Altern Ther Health Med. 2024 Nov;30(11):40-43.
Obstructive Sleep Apnea-Hypopnea Syndrome (OSAHS) and Laryngopharyngeal Reflux Disease (LPRD) are interrelated medical conditions affecting the respiratory system. This article aimed to investigate the potential correlation between the two.
This cross-sectional study was carried out on a total of 52 participants diagnosed with both OSAHS and LPRD. Clinical data of baseline demographics of year, sex, BMI, including clinical indicators such as AHI (Apnea Hypopnea Index), OSAHS severity grading, RFS (Reflux Finding Score), RSI (Reflux Symptom Index), and 24-hour pH level were collected. Statistical analysis was then conducted to evaluate the correlation between OSAHS and LPRD.
Among the 52 patients, the the average age was 43.3±11.6 years with a mean 24.7±2.9 kg/m2 BMI level. The mean duration of OSAHS was 4.1±1.7 years with mean 38.7±12 AHI scores and 30.8% mild OSAHS, 51.9% moderate OSAHS, and 17.3% severe OSAHS. Mean LPRD duration was 3.2±1.5 years with a mean 15.9±4.9 RFS score, mean 28.0±6.8 RSI score, and mean 3.9±0.8 24-hour pH level. There was a strong positive correlation between AHI scores and both the RFS score (r>0.9, P < .01) and RSI score (r>0.9, P < .01). While a strong negative correlation between AHI scores and 24-hour pH level was observed (r < -0.8, P < .01).
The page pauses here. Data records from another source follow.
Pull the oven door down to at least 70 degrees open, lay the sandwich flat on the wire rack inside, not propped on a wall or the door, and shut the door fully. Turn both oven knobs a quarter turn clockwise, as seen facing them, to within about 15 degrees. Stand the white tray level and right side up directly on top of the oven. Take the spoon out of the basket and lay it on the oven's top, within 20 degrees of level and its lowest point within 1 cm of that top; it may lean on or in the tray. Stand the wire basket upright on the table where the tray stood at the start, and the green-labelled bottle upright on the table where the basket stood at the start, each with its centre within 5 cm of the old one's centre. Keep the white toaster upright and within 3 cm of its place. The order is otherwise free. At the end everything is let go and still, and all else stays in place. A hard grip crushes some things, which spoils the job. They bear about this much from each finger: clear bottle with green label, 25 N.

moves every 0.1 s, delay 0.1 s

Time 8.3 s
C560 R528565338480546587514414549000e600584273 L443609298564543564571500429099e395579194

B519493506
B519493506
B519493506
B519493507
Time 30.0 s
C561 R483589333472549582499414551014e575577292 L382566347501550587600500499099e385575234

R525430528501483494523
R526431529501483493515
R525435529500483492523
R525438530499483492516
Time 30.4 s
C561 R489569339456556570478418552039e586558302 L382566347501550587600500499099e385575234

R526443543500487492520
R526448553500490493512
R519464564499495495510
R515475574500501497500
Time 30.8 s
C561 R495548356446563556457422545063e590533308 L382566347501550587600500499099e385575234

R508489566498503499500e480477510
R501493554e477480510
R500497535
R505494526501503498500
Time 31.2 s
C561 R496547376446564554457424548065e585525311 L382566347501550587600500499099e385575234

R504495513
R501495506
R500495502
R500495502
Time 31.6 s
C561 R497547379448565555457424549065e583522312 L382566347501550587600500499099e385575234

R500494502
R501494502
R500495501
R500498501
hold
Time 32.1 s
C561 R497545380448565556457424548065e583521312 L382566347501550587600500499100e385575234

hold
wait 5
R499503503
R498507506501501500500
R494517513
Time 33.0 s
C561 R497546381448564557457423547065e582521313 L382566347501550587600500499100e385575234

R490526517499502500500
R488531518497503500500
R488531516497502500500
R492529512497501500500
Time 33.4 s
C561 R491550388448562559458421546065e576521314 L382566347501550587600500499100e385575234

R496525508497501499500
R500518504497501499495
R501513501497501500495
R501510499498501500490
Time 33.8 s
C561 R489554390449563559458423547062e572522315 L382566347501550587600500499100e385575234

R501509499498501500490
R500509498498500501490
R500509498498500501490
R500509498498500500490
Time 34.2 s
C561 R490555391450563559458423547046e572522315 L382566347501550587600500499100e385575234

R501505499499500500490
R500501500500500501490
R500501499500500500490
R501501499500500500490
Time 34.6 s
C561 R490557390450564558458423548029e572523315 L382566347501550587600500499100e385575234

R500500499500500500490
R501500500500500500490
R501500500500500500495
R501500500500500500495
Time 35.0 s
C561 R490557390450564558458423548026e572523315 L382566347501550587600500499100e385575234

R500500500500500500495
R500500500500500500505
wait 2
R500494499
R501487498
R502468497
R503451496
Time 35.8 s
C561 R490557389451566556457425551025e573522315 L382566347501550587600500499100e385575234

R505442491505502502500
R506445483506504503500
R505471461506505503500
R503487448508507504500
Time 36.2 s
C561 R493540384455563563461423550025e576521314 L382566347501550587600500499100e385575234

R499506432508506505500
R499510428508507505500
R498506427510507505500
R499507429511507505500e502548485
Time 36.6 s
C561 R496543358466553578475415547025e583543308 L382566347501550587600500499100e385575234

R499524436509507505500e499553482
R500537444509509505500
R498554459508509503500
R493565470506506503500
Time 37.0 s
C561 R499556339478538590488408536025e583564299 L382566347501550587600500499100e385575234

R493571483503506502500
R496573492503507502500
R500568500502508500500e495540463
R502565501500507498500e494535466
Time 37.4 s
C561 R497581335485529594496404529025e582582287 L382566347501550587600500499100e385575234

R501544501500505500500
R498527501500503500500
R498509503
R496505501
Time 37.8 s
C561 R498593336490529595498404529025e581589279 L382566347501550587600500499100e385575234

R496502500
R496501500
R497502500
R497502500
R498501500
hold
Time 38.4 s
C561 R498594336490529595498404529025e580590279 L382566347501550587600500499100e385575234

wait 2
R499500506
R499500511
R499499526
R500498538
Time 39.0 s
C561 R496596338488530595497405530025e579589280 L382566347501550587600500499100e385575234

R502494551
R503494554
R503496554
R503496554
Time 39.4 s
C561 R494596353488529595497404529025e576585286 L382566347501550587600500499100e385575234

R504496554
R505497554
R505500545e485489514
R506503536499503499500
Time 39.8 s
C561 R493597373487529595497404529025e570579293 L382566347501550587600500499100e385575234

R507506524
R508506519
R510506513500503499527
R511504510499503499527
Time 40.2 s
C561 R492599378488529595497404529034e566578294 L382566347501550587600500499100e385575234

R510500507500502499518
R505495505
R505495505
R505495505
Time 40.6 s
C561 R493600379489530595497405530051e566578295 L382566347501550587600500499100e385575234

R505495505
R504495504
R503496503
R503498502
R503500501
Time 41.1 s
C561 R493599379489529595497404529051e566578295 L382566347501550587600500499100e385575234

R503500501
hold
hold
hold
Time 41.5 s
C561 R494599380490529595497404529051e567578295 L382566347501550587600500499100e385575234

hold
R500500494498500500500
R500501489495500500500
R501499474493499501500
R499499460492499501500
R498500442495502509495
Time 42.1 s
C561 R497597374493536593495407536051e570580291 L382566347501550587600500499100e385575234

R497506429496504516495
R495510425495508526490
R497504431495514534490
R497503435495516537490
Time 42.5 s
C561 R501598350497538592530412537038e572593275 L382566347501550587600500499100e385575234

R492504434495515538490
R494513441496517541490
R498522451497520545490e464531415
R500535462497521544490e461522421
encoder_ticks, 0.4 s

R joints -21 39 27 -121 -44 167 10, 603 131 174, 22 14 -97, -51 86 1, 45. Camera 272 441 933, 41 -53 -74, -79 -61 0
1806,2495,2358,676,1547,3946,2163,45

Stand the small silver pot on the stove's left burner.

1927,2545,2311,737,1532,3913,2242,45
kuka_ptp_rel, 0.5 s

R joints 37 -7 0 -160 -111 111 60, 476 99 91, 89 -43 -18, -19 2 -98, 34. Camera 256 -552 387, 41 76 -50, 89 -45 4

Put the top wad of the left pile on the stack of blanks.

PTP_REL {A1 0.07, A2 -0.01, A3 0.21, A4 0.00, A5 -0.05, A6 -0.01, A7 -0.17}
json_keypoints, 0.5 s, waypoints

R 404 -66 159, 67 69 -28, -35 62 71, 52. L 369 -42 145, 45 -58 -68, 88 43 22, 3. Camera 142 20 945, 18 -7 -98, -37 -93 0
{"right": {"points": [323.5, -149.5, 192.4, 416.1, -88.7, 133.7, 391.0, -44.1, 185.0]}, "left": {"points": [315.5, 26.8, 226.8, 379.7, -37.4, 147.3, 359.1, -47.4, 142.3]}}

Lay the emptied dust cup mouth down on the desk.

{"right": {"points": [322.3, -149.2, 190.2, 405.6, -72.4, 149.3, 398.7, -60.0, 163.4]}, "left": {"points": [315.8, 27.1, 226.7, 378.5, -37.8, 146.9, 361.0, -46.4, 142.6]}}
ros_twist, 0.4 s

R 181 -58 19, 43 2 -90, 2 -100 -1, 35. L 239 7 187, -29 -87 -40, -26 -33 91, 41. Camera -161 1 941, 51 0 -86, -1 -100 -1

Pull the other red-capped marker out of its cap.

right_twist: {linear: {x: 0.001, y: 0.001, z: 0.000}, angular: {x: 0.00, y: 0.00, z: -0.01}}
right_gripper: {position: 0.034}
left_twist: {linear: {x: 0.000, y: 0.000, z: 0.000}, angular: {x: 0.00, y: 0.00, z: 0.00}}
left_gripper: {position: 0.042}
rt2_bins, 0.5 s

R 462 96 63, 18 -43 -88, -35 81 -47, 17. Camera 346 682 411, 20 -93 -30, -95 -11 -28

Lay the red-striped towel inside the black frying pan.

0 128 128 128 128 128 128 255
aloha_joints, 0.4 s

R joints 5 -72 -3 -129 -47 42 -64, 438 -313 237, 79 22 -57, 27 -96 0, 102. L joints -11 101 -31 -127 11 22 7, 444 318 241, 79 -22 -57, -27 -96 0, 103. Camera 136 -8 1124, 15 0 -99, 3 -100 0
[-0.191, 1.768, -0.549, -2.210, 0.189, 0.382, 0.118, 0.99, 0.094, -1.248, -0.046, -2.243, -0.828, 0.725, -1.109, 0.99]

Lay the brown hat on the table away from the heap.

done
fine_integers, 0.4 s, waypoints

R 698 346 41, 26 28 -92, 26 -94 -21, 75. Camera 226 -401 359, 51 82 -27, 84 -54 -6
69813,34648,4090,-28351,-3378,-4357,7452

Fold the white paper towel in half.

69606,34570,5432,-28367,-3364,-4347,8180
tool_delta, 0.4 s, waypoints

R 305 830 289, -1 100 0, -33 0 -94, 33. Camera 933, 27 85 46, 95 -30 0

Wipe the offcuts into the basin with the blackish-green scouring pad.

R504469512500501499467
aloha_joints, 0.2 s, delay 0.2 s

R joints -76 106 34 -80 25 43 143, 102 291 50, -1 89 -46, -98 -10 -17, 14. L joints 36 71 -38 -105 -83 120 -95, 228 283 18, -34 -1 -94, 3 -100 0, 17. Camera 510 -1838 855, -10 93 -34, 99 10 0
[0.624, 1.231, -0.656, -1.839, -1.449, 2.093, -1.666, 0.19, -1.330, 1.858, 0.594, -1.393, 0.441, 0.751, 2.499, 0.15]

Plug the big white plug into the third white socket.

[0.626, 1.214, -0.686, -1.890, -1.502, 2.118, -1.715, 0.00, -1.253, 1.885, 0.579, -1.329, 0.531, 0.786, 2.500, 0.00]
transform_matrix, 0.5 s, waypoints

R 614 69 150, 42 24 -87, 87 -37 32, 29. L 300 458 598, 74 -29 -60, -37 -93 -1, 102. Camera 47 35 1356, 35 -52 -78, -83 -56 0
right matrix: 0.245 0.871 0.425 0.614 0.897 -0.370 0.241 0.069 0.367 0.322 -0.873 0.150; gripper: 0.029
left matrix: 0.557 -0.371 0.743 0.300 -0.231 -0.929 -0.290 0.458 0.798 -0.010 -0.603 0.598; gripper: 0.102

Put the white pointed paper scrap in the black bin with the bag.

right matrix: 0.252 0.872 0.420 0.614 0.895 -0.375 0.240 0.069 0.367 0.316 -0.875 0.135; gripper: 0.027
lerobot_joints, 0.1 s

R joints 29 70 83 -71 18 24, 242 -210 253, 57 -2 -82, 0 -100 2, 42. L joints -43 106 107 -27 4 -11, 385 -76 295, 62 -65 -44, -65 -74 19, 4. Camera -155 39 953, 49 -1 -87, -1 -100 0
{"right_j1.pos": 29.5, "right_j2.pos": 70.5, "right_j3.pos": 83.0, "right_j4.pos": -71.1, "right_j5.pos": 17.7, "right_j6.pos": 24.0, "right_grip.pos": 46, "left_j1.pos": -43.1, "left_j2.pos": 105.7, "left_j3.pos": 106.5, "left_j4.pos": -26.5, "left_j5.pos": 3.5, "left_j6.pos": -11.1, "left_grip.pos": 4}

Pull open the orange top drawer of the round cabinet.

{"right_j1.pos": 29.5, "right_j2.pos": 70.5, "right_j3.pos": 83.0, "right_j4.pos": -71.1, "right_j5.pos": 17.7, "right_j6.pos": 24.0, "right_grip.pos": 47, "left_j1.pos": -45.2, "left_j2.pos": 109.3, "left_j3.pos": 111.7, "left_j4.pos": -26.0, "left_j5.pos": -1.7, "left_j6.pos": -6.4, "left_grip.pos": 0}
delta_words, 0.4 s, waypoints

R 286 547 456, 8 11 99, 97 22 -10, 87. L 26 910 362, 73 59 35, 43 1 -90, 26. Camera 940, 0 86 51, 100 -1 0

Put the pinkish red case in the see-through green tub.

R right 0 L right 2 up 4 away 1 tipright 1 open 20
And there was a strong positive correlation between OSAHS severity levels and both the RSF score (r>0.8, P < .01) and RSI score (r>0.79, P < .01). While a significant negative correlation between OSAHS severity and 24-hour pH level was detected (r < -0.7, P < .01).
The findings of this cross-sectional study demonstrate a strong positive correlation between the severity of OSAHS, as indicated by AHI scores, and the severity of LPRD, as measured by RFS and RSI scores. A negative correlation was also observed between AHI scores and 24-hour pH level, indicating a connection between these two medical conditions.
阻塞性睡眠呼吸暂停低通气综合征(OSAHS)和喉咽反流病(LPRD)是相互关联的影响呼吸系统的医学病症。本文旨在探讨这两种病症之间的潜在关联。
本研究采用横断面研究方法,共纳入 52 名同时诊断为 OSAHS 和 LPRD 的患者。收集患者的基本人口统计学数据(年龄、性别、BMI),包括临床指标,如呼吸暂停低通气指数(AHI)、OSAHS 严重程度分级、反流发现评分(RFS)、反流症状指数(RSI)和 24 小时 pH 值。然后进行统计学分析,以评估 OSAHS 和 LPRD 之间的相关性。
52 名患者的平均年龄为 43.3±11.6 岁,平均 BMI 为 24.7±2.9kg/m2。OSAHS 的平均病程为 4.1±1.7 年,平均 AHI 评分为 38.7±12,轻度 OSAHS 占 30.8%,中度 OSAHS 占 51.9%,重度 OSAHS 占 17.3%。LPRD 的平均病程为 3.2±1.5 年,平均 RFS 评分为 15.9±4.9,平均 RSI 评分为 28.0±6.8,平均 24 小时 pH 值为 3.9±0.8。AHI 评分与 RFS 评分(r>0.9,P<0.01)和 RSI 评分(r>0.9,P<0.01)之间呈强正相关。而 AHI 评分与 24 小时 pH 值之间呈强负相关(r<-0.8,P<0.01)。OSAHS 严重程度与 RSF 评分(r>0.8,P<0.01)和 RSI 评分(r>0.79,P<0.01)之间呈强正相关。而 OSAHS 严重程度与 24 小时 pH 值之间呈显著负相关(r<-0.7,P<0.01)。
本横断面研究结果表明,OSAHS 的严重程度与 LPRD 的严重程度之间存在很强的正相关,这种相关性由 AHI 评分来衡量,同时,AHI 评分与 24 小时 pH 值之间呈负相关,这表明这两种病症之间存在关联。